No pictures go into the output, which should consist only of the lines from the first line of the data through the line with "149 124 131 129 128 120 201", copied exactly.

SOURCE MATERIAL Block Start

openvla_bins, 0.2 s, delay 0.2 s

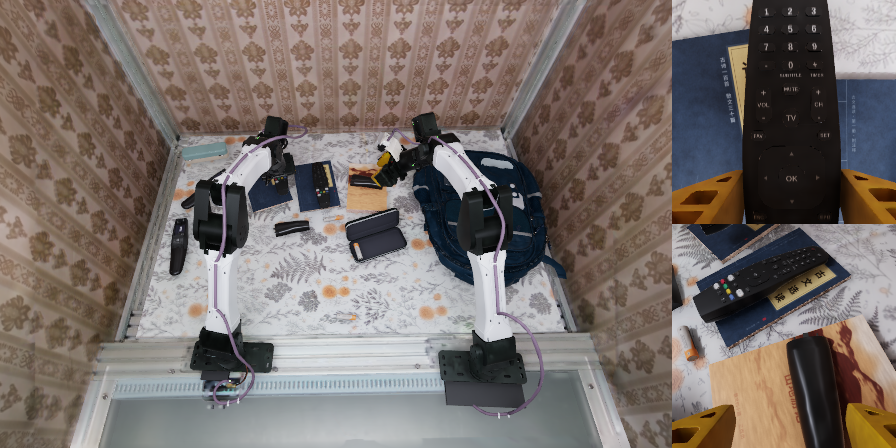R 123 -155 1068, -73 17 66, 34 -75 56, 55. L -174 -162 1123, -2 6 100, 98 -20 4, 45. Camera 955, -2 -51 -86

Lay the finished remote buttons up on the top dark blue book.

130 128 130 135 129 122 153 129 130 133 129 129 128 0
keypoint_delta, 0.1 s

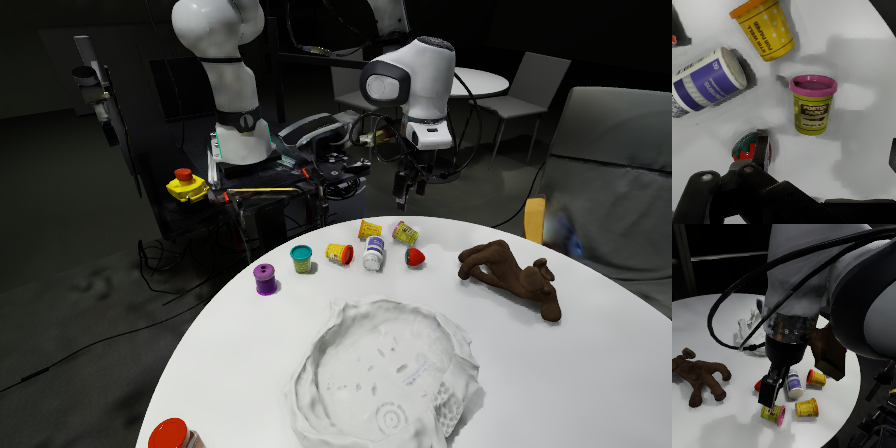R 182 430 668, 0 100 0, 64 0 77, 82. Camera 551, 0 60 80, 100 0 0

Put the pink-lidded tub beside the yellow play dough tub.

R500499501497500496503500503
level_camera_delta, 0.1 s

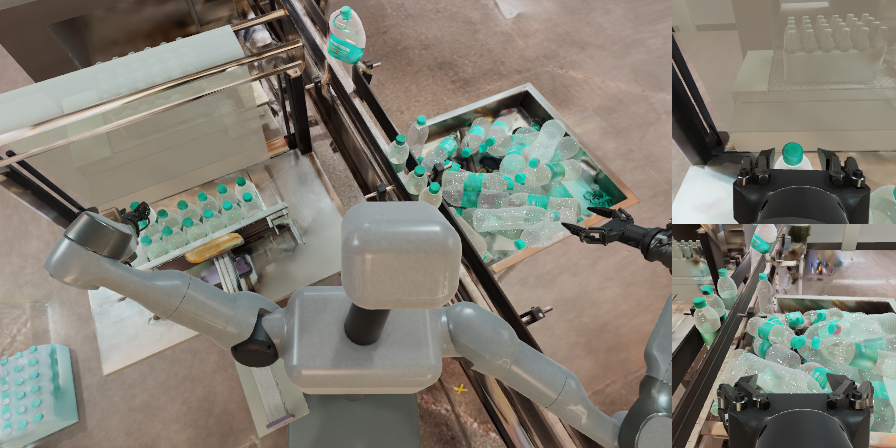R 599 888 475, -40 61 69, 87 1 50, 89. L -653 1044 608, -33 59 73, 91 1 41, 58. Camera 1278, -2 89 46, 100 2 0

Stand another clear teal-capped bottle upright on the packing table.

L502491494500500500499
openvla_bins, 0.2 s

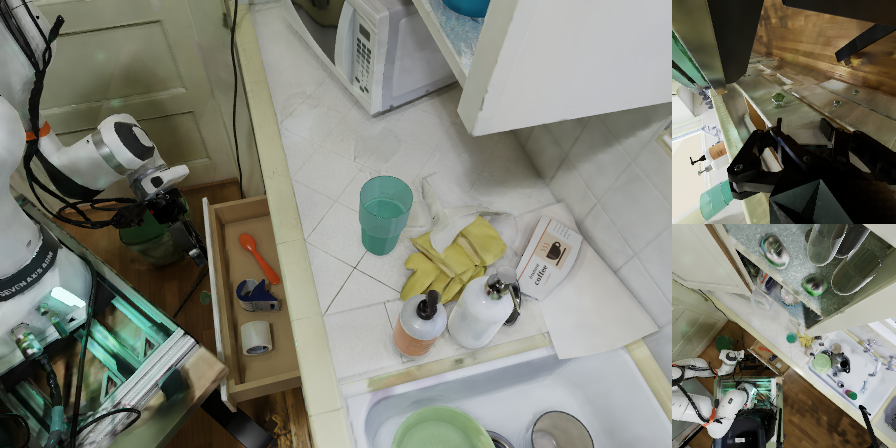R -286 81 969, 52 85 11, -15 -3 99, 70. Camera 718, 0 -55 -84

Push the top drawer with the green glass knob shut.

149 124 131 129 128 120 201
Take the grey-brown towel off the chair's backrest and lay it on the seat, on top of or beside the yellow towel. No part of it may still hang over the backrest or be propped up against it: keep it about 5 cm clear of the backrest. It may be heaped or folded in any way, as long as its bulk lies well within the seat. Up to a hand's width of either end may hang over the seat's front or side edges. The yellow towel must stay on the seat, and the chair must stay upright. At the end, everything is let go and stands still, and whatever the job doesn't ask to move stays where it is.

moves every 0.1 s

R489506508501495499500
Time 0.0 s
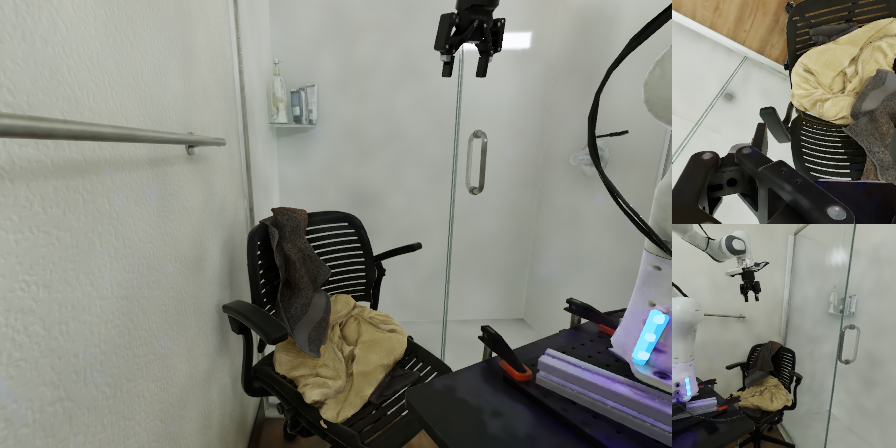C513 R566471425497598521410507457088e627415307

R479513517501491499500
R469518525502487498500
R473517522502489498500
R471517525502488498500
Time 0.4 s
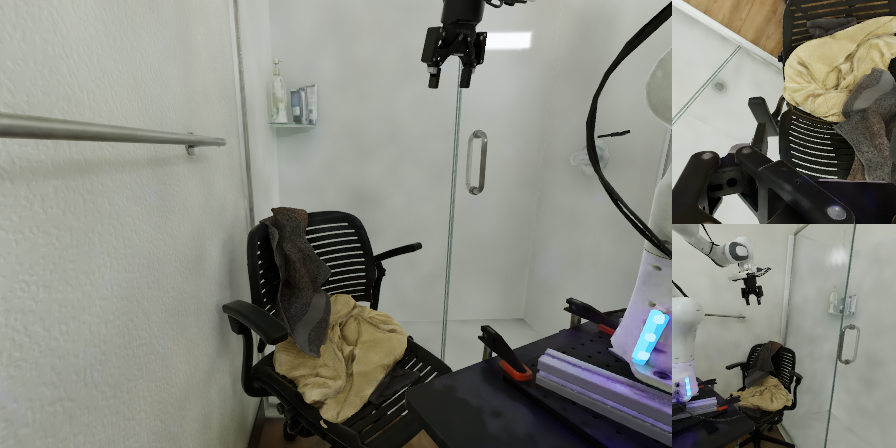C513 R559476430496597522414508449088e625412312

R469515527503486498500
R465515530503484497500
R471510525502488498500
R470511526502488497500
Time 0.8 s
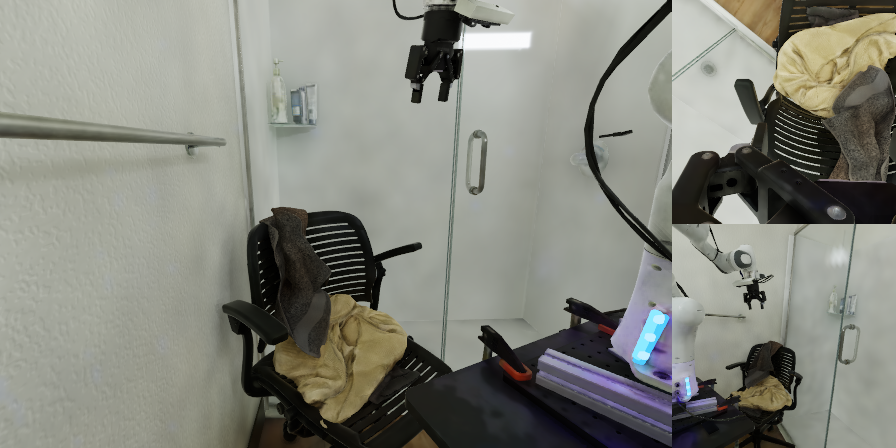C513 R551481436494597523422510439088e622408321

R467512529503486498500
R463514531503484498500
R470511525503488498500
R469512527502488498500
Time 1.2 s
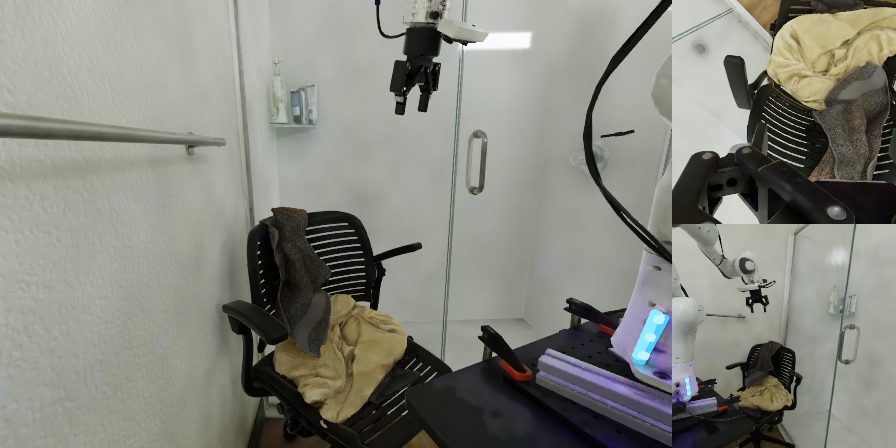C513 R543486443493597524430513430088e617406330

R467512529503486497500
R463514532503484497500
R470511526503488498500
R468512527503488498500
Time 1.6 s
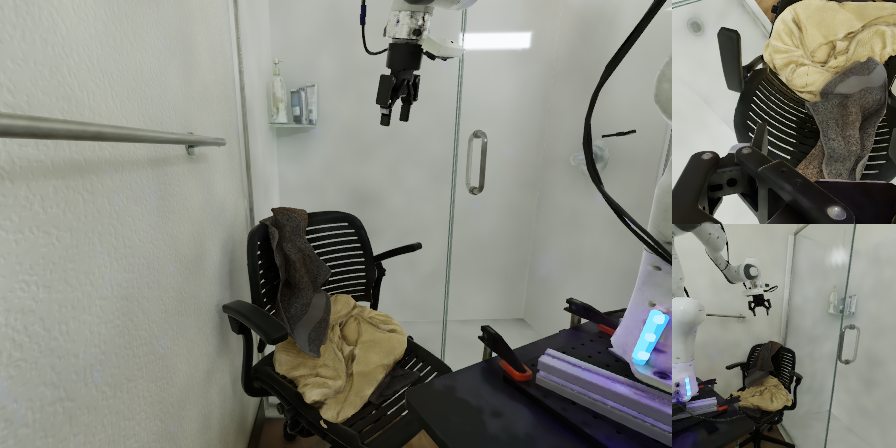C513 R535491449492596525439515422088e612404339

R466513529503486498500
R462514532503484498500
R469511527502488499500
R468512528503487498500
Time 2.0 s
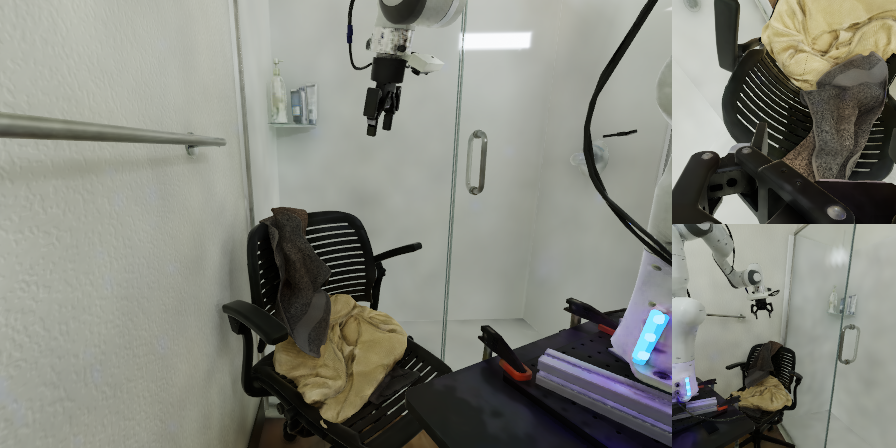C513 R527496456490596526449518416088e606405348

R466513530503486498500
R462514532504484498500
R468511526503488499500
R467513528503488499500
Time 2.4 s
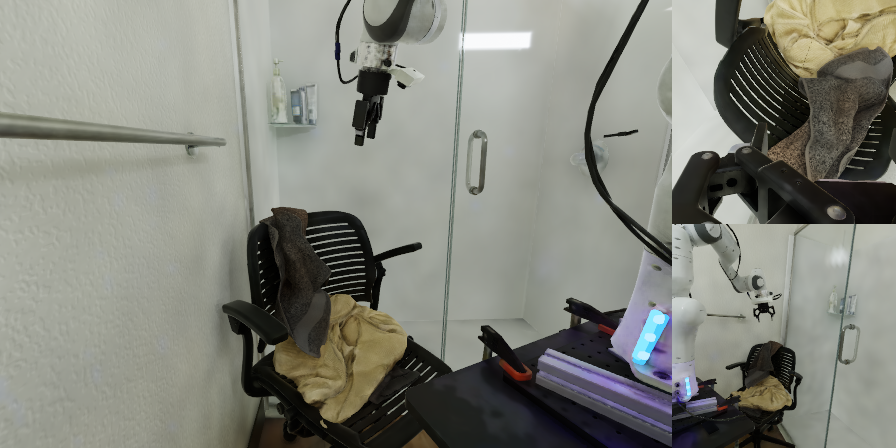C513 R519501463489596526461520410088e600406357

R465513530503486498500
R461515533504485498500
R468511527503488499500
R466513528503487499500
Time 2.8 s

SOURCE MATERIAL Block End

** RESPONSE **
openvla_bins, 0.2 s, delay 0.2 s

R 123 -155 1068, -73 17 66, 34 -75 56, 55. L -174 -162 1123, -2 6 100, 98 -20 4, 45. Camera 955, -2 -51 -86

Lay the finished remote buttons up on the top dark blue book.

130 128 130 135 129 122 153 129 130 133 129 129 128 0
keypoint_delta, 0.1 s

R 182 430 668, 0 100 0, 64 0 77, 82. Camera 551, 0 60 80, 100 0 0

Put the pink-lidded tub beside the yellow play dough tub.

R500499501497500496503500503
level_camera_delta, 0.1 s

R 599 888 475, -40 61 69, 87 1 50, 89. L -653 1044 608, -33 59 73, 91 1 41, 58. Camera 1278, -2 89 46, 100 2 0

Stand another clear teal-capped bottle upright on the packing table.

L502491494500500500499
openvla_bins, 0.2 s

R -286 81 969, 52 85 11, -15 -3 99, 70. Camera 718, 0 -55 -84

Push the top drawer with the green glass knob shut.

149 124 131 129 128 120 201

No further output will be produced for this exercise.